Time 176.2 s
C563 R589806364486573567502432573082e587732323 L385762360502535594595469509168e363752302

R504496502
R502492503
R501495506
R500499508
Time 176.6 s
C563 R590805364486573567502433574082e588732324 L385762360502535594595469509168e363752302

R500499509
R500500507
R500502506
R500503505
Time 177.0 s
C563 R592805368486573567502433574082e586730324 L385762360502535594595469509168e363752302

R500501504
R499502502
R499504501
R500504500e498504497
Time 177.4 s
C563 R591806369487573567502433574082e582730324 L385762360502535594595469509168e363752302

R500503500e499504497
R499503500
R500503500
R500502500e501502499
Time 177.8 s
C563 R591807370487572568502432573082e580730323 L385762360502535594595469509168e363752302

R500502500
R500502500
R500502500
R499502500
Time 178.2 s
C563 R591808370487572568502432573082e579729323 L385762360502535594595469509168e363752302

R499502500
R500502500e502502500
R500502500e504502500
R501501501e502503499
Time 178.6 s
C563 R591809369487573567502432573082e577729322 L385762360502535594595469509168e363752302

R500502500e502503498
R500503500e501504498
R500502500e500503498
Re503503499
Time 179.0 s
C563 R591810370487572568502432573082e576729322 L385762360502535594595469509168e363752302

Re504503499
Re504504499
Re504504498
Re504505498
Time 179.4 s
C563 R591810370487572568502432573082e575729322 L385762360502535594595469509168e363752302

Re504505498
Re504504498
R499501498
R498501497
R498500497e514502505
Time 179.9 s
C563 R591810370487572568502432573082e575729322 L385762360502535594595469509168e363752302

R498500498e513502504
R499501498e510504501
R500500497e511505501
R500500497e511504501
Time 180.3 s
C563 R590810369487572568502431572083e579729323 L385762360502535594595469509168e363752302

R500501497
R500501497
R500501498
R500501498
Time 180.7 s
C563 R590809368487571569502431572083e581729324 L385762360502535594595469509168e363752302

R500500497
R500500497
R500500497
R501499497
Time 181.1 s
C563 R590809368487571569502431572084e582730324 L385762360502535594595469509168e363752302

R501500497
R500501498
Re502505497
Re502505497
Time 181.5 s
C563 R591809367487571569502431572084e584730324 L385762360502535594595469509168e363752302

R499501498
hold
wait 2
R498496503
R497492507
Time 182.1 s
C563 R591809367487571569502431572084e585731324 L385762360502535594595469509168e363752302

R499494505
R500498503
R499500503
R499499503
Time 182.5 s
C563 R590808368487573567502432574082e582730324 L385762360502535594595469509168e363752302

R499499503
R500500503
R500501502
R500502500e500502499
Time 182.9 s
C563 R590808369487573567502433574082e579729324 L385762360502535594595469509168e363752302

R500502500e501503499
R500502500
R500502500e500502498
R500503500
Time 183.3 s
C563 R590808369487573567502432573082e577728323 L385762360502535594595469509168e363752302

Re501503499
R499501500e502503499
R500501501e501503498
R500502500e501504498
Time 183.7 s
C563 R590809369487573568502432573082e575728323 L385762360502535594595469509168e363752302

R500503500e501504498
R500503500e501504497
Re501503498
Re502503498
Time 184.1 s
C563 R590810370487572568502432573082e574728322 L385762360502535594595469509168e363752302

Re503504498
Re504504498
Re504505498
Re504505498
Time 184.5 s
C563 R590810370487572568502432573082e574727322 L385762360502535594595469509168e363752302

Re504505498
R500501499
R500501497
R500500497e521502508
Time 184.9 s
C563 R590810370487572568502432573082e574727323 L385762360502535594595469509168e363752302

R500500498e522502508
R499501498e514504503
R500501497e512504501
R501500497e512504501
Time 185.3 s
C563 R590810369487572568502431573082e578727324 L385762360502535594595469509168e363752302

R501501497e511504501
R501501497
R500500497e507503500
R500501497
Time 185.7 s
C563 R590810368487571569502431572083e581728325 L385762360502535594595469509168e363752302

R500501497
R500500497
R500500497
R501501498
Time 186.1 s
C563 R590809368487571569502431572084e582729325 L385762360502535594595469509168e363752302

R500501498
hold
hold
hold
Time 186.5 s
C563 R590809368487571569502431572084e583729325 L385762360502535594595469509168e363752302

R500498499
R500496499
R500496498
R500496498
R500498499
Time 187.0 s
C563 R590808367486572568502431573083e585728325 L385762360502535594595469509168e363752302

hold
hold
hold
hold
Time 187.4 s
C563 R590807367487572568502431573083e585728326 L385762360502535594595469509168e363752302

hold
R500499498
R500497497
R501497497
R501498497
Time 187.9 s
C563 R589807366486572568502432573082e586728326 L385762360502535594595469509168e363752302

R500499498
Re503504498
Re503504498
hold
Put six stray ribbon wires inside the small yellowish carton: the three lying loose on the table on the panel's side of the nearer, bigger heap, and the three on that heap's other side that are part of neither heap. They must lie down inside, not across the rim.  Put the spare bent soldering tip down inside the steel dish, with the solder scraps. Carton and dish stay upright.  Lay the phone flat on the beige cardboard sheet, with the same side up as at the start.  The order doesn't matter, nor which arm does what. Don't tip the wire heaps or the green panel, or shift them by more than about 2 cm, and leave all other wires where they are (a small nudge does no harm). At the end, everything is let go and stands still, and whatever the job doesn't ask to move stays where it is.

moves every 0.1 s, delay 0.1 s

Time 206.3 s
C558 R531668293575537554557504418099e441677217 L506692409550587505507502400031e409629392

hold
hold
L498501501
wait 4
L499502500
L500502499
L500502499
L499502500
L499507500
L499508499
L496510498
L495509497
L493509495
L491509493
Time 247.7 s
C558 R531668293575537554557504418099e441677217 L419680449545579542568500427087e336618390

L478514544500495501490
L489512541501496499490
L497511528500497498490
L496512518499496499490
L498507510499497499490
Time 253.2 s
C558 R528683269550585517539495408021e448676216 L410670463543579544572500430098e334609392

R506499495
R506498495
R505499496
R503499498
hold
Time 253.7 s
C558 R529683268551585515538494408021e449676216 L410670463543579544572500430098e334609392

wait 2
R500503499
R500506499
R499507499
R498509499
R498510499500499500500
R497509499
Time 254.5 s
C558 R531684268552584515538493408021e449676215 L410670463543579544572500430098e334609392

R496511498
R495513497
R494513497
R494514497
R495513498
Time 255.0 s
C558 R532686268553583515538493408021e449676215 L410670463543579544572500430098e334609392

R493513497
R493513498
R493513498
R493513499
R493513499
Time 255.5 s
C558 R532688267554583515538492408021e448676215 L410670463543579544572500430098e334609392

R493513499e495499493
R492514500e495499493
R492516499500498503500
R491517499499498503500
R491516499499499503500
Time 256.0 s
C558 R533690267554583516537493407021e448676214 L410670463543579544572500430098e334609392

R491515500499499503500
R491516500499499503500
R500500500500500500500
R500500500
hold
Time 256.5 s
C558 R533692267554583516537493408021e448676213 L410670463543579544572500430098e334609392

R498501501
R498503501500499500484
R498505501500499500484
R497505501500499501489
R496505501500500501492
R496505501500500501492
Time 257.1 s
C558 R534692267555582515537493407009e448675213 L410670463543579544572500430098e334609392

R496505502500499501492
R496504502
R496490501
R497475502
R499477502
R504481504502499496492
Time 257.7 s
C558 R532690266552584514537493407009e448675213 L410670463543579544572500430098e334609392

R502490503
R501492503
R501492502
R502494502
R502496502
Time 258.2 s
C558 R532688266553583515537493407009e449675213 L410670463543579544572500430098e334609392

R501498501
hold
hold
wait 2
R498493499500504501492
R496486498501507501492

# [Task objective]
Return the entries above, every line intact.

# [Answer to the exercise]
Time 176.2 s
C563 R589806364486573567502432573082e587732323 L385762360502535594595469509168e363752302

R504496502
R502492503
R501495506
R500499508
Time 176.6 s
C563 R590805364486573567502433574082e588732324 L385762360502535594595469509168e363752302

R500499509
R500500507
R500502506
R500503505
Time 177.0 s
C563 R592805368486573567502433574082e586730324 L385762360502535594595469509168e363752302

R500501504
R499502502
R499504501
R500504500e498504497
Time 177.4 s
C563 R591806369487573567502433574082e582730324 L385762360502535594595469509168e363752302

R500503500e499504497
R499503500
R500503500
R500502500e501502499
Time 177.8 s
C563 R591807370487572568502432573082e580730323 L385762360502535594595469509168e363752302

R500502500
R500502500
R500502500
R499502500
Time 178.2 s
C563 R591808370487572568502432573082e579729323 L385762360502535594595469509168e363752302

R499502500
R500502500e502502500
R500502500e504502500
R501501501e502503499
Time 178.6 s
C563 R591809369487573567502432573082e577729322 L385762360502535594595469509168e363752302

R500502500e502503498
R500503500e501504498
R500502500e500503498
Re503503499
Time 179.0 s
C563 R591810370487572568502432573082e576729322 L385762360502535594595469509168e363752302

Re504503499
Re504504499
Re504504498
Re504505498
Time 179.4 s
C563 R591810370487572568502432573082e575729322 L385762360502535594595469509168e363752302

Re504505498
Re504504498
R499501498
R498501497
R498500497e514502505
Time 179.9 s
C563 R591810370487572568502432573082e575729322 L385762360502535594595469509168e363752302

R498500498e513502504
R499501498e510504501
R500500497e511505501
R500500497e511504501
Time 180.3 s
C563 R590810369487572568502431572083e579729323 L385762360502535594595469509168e363752302

R500501497
R500501497
R500501498
R500501498
Time 180.7 s
C563 R590809368487571569502431572083e581729324 L385762360502535594595469509168e363752302

R500500497
R500500497
R500500497
R501499497
Time 181.1 s
C563 R590809368487571569502431572084e582730324 L385762360502535594595469509168e363752302

R501500497
R500501498
Re502505497
Re502505497
Time 181.5 s
C563 R591809367487571569502431572084e584730324 L385762360502535594595469509168e363752302

R499501498
hold
wait 2
R498496503
R497492507
Time 182.1 s
C563 R591809367487571569502431572084e585731324 L385762360502535594595469509168e363752302

R499494505
R500498503
R499500503
R499499503
Time 182.5 s
C563 R590808368487573567502432574082e582730324 L385762360502535594595469509168e363752302

R499499503
R500500503
R500501502
R500502500e500502499
Time 182.9 s
C563 R590808369487573567502433574082e579729324 L385762360502535594595469509168e363752302

R500502500e501503499
R500502500
R500502500e500502498
R500503500
Time 183.3 s
C563 R590808369487573567502432573082e577728323 L385762360502535594595469509168e363752302

Re501503499
R499501500e502503499
R500501501e501503498
R500502500e501504498
Time 183.7 s
C563 R590809369487573568502432573082e575728323 L385762360502535594595469509168e363752302

R500503500e501504498
R500503500e501504497
Re501503498
Re502503498
Time 184.1 s
C563 R590810370487572568502432573082e574728322 L385762360502535594595469509168e363752302

Re503504498
Re504504498
Re504505498
Re504505498
Time 184.5 s
C563 R590810370487572568502432573082e574727322 L385762360502535594595469509168e363752302

Re504505498
R500501499
R500501497
R500500497e521502508
Time 184.9 s
C563 R590810370487572568502432573082e574727323 L385762360502535594595469509168e363752302

R500500498e522502508
R499501498e514504503
R500501497e512504501
R501500497e512504501
Time 185.3 s
C563 R590810369487572568502431573082e578727324 L385762360502535594595469509168e363752302

R501501497e511504501
R501501497
R500500497e507503500
R500501497
Time 185.7 s
C563 R590810368487571569502431572083e581728325 L385762360502535594595469509168e363752302

R500501497
R500500497
R500500497
R501501498
Time 186.1 s
C563 R590809368487571569502431572084e582729325 L385762360502535594595469509168e363752302

R500501498
hold
hold
hold
Time 186.5 s
C563 R590809368487571569502431572084e583729325 L385762360502535594595469509168e363752302

R500498499
R500496499
R500496498
R500496498
R500498499
Time 187.0 s
C563 R590808367486572568502431573083e585728325 L385762360502535594595469509168e363752302

hold
hold
hold
hold
Time 187.4 s
C563 R590807367487572568502431573083e585728326 L385762360502535594595469509168e363752302

hold
R500499498
R500497497
R501497497
R501498497
Time 187.9 s
C563 R589807366486572568502432573082e586728326 L385762360502535594595469509168e363752302

R500499498
Re503504498
Re503504498
hold
Put six stray ribbon wires inside the small yellowish carton: the three lying loose on the table on the panel's side of the nearer, bigger heap, and the three on that heap's other side that are part of neither heap. They must lie down inside, not across the rim.  Put the spare bent soldering tip down inside the steel dish, with the solder scraps. Carton and dish stay upright.  Lay the phone flat on the beige cardboard sheet, with the same side up as at the start.  The order doesn't matter, nor which arm does what. Don't tip the wire heaps or the green panel, or shift them by more than about 2 cm, and leave all other wires where they are (a small nudge does no harm). At the end, everything is let go and stands still, and whatever the job doesn't ask to move stays where it is.

moves every 0.1 s, delay 0.1 s

Time 206.3 s
C558 R531668293575537554557504418099e441677217 L506692409550587505507502400031e409629392

hold
hold
L498501501
wait 4
L499502500
L500502499
L500502499
L499502500
L499507500
L499508499
L496510498
L495509497
L493509495
L491509493
Time 247.7 s
C558 R531668293575537554557504418099e441677217 L419680449545579542568500427087e336618390

L478514544500495501490
L489512541501496499490
L497511528500497498490
L496512518499496499490
L498507510499497499490
Time 253.2 s
C558 R528683269550585517539495408021e448676216 L410670463543579544572500430098e334609392

R506499495
R506498495
R505499496
R503499498
hold
Time 253.7 s
C558 R529683268551585515538494408021e449676216 L410670463543579544572500430098e334609392

wait 2
R500503499
R500506499
R499507499
R498509499
R498510499500499500500
R497509499
Time 254.5 s
C558 R531684268552584515538493408021e449676215 L410670463543579544572500430098e334609392

R496511498
R495513497
R494513497
R494514497
R495513498
Time 255.0 s
C558 R532686268553583515538493408021e449676215 L410670463543579544572500430098e334609392

R493513497
R493513498
R493513498
R493513499
R493513499
Time 255.5 s
C558 R532688267554583515538492408021e448676215 L410670463543579544572500430098e334609392

R493513499e495499493
R492514500e495499493
R492516499500498503500
R491517499499498503500
R491516499499499503500
Time 256.0 s
C558 R533690267554583516537493407021e448676214 L410670463543579544572500430098e334609392

R491515500499499503500
R491516500499499503500
R500500500500500500500
R500500500
hold
Time 256.5 s
C558 R533692267554583516537493408021e448676213 L410670463543579544572500430098e334609392

R498501501
R498503501500499500484
R498505501500499500484
R497505501500499501489
R496505501500500501492
R496505501500500501492
Time 257.1 s
C558 R534692267555582515537493407009e448675213 L410670463543579544572500430098e334609392

R496505502500499501492
R496504502
R496490501
R497475502
R499477502
R504481504502499496492
Time 257.7 s
C558 R532690266552584514537493407009e448675213 L410670463543579544572500430098e334609392

R502490503
R501492503
R501492502
R502494502
R502496502
Time 258.2 s
C558 R532688266553583515537493407009e449675213 L410670463543579544572500430098e334609392

R501498501
hold
hold
wait 2
R498493499500504501492
R496486498501507501492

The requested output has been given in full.